Come l’Asia affronta la pandemia

Focolaio primario della pandemia, l’Asia corre ai ripari con provvedimenti di urgenza isolando aree abitate oppure potenziando i sistemi sanitari e la coscientizzazione delle popolazioni. Tuttavia la preoccupazione è elevata, soprattutto per le realtà più afflitte da povertà, repressione politica o incompetenza.

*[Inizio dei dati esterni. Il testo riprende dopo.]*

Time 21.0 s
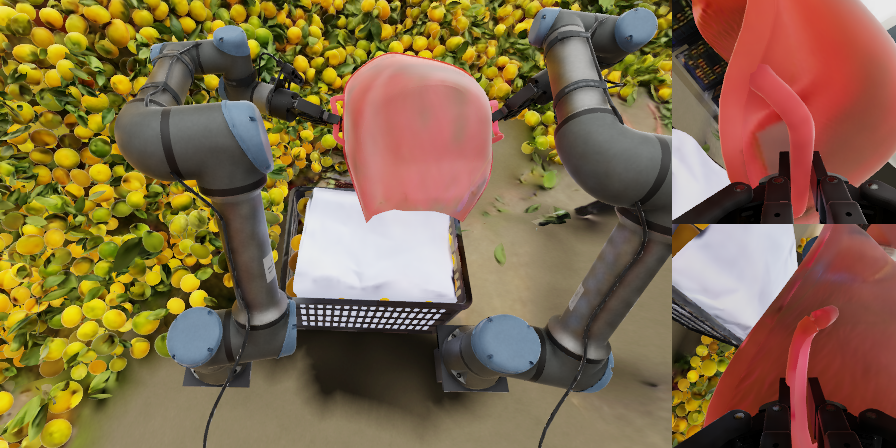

Diffuso è il timore che saranno le classi medie già falcidiate dalla crisi economica e i più poveri e indifesi a subire le conseguenze maggiori della pandemia.

I pochi casi ufficiali di contagio, da poche decine a qualche centinaio, con il numero massimo (900) in Malaysia accertati nei dieci paesi membri dell’Associazione delle nazioni del Sud-Est asiatico (Asean) che conta 630 milioni di abitanti, sembrano più frutto di sottovalutazione che di reale diffusione del Covid-19. Ovunque, ampie differenze di reddito e possibilità tra una esigua minoranza e la maggior parte degli abitanti, qui come altrove in Asia, non potranno che amplificare le conseguenze per i gruppi meno favoriti.

“Le problematiche abitative sono ora sulla linea del fronte contro la diffusione del coronavirus, avere una abitazione mai come ora può fare la differenza per la vita o la morte”. Con queste parole Leilani Farha, Inviato speciale delle Nazioni Unite per il diritto all’abitazione, ha sollecitato tutti i governi a prendere misure efficaci per evitare che altri vadano ad aggiungersi al gran numero di individui che vivono in condizioni abitative precarie (1,8 miliardi nel mondo) che li espongono ora maggiormente al contagio. A sua volta, un rapporto della United Nations Economic and Social Commission for Asia and the Pacific segnala con chiarezza i rischi di recessione in aree vulnerabili, al punto che la pandemia potrebbe più che raddoppiare il numero degli asiatici in povertà estrema (sotto 1,9 dollari al giorno) prima previsto in 56 milioni entro il 2030.

Si temono anche i rischi di involuzione democratica e la restrizione di diritti e libertà già ridotte o sotto pressione in diversi paesi. Non a caso, in una Hong Kong che registra un record di contagi di ritorno, in buona parte attribuibile al rientro di cittadini e stranieri dall’estero, il prolungato braccio di ferro tra democratici e governo locale (supportato da Pechino) è andato sottotraccia ma l’accademico e attivista Benni Tai parla dello stato di diritto attuale come di “un morto che cammina”. Altrove, come in Thailandia, Cambogia, Corea del Nord – la stessa Repubblica popolare cinese – a rischio sono anche regimi repressivi messi alla prova da un’emergenza che si associa alla recessione economica già in corso. Infine, crescono i timori delle minoranze religiose in realtà, come la Malaysia, il Myanmar o l’India, dove la crisi potrebbe incentivare xenofobia e suprematismo a base religiosa.